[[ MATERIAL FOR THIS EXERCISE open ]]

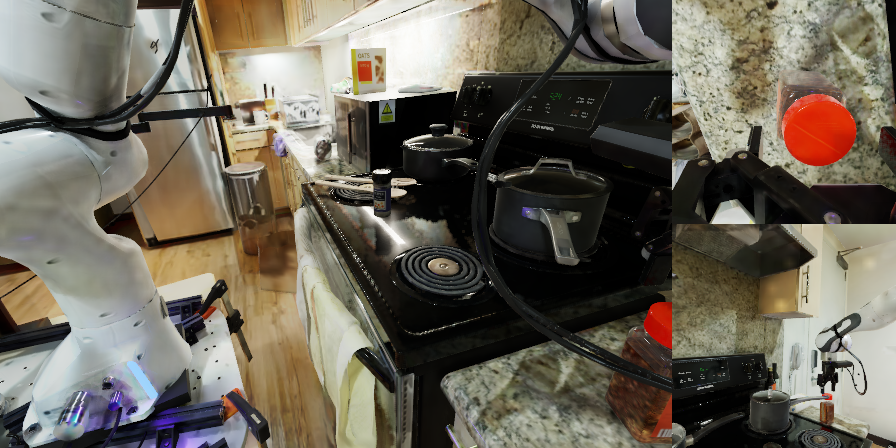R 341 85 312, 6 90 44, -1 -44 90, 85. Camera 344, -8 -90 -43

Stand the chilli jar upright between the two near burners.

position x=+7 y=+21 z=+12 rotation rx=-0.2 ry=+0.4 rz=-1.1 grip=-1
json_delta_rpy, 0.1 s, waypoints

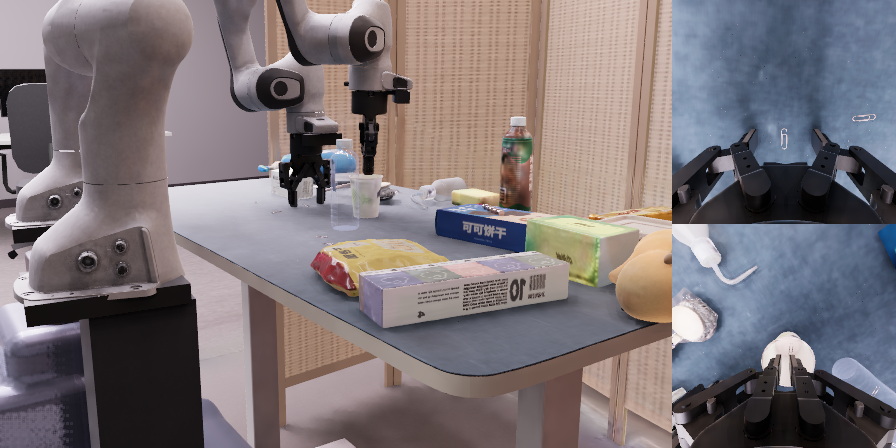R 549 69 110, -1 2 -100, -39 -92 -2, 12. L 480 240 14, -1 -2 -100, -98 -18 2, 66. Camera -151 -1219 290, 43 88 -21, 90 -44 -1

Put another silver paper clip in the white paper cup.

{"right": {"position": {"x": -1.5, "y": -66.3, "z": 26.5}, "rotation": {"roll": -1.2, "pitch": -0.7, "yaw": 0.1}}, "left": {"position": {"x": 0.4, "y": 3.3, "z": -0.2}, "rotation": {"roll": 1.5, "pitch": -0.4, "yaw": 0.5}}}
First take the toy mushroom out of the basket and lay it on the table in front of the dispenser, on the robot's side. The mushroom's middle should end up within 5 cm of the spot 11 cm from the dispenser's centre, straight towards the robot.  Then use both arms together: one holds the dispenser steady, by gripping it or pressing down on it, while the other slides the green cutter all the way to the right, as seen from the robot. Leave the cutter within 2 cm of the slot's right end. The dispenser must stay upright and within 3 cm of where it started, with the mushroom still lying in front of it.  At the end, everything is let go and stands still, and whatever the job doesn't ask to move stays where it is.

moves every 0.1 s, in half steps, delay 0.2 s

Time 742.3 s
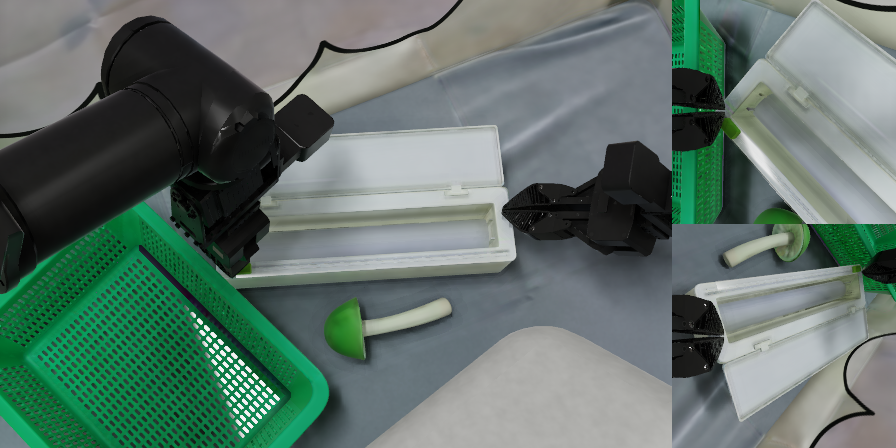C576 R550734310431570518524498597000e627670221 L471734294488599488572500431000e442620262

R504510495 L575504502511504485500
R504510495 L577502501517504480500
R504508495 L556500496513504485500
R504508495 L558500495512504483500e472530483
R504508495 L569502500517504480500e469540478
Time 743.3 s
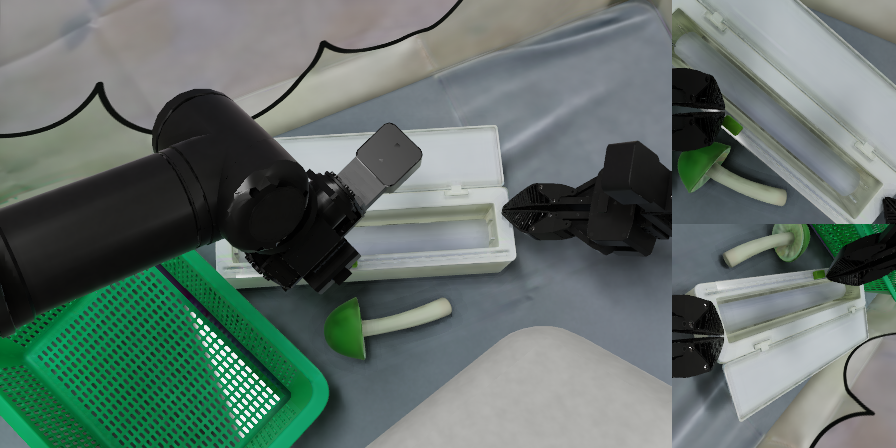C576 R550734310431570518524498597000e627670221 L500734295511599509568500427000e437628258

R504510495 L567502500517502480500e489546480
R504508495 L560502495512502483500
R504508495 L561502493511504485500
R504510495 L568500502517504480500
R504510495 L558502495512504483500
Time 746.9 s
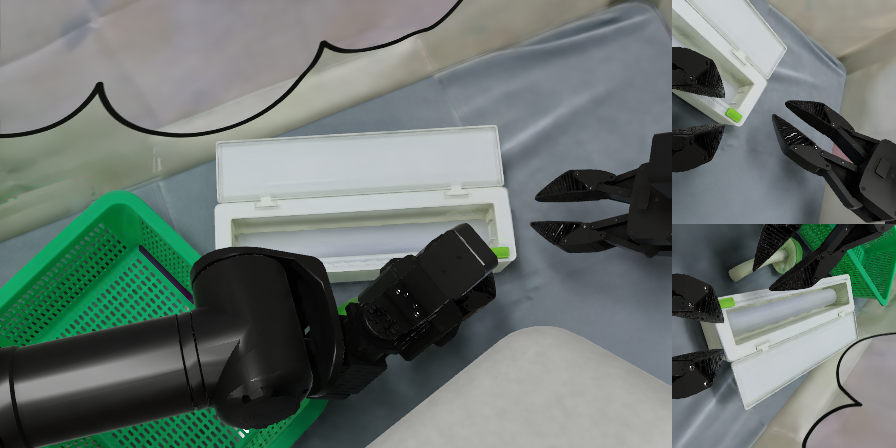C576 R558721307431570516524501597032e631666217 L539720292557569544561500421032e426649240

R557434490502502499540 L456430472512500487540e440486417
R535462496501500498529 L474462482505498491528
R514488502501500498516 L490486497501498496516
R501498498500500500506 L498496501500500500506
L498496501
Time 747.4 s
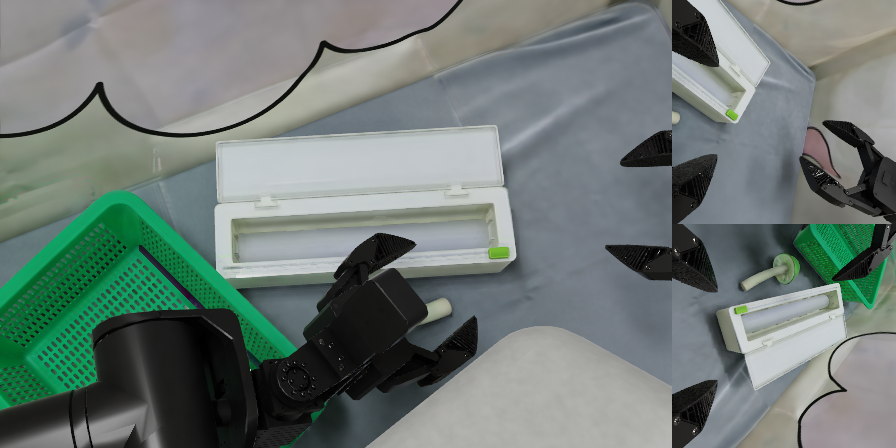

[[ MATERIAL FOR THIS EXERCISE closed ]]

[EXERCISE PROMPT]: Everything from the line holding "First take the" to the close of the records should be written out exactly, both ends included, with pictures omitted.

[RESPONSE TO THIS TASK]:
First take the toy mushroom out of the basket and lay it on the table in front of the dispenser, on the robot's side. The mushroom's middle should end up within 5 cm of the spot 11 cm from the dispenser's centre, straight towards the robot.  Then use both arms together: one holds the dispenser steady, by gripping it or pressing down on it, while the other slides the green cutter all the way to the right, as seen from the robot. Leave the cutter within 2 cm of the slot's right end. The dispenser must stay upright and within 3 cm of where it started, with the mushroom still lying in front of it.  At the end, everything is let go and stands still, and whatever the job doesn't ask to move stays where it is.

moves every 0.1 s, in half steps, delay 0.2 s

Time 742.3 s
C576 R550734310431570518524498597000e627670221 L471734294488599488572500431000e442620262

R504510495 L575504502511504485500
R504510495 L577502501517504480500
R504508495 L556500496513504485500
R504508495 L558500495512504483500e472530483
R504508495 L569502500517504480500e469540478
Time 743.3 s
C576 R550734310431570518524498597000e627670221 L500734295511599509568500427000e437628258

R504510495 L567502500517502480500e489546480
R504508495 L560502495512502483500
R504508495 L561502493511504485500
R504510495 L568500502517504480500
R504510495 L558502495512504483500
Time 746.9 s
C576 R558721307431570516524501597032e631666217 L539720292557569544561500421032e426649240

R557434490502502499540 L456430472512500487540e440486417
R535462496501500498529 L474462482505498491528
R514488502501500498516 L490486497501498496516
R501498498500500500506 L498496501500500500506
L498496501
Time 747.4 s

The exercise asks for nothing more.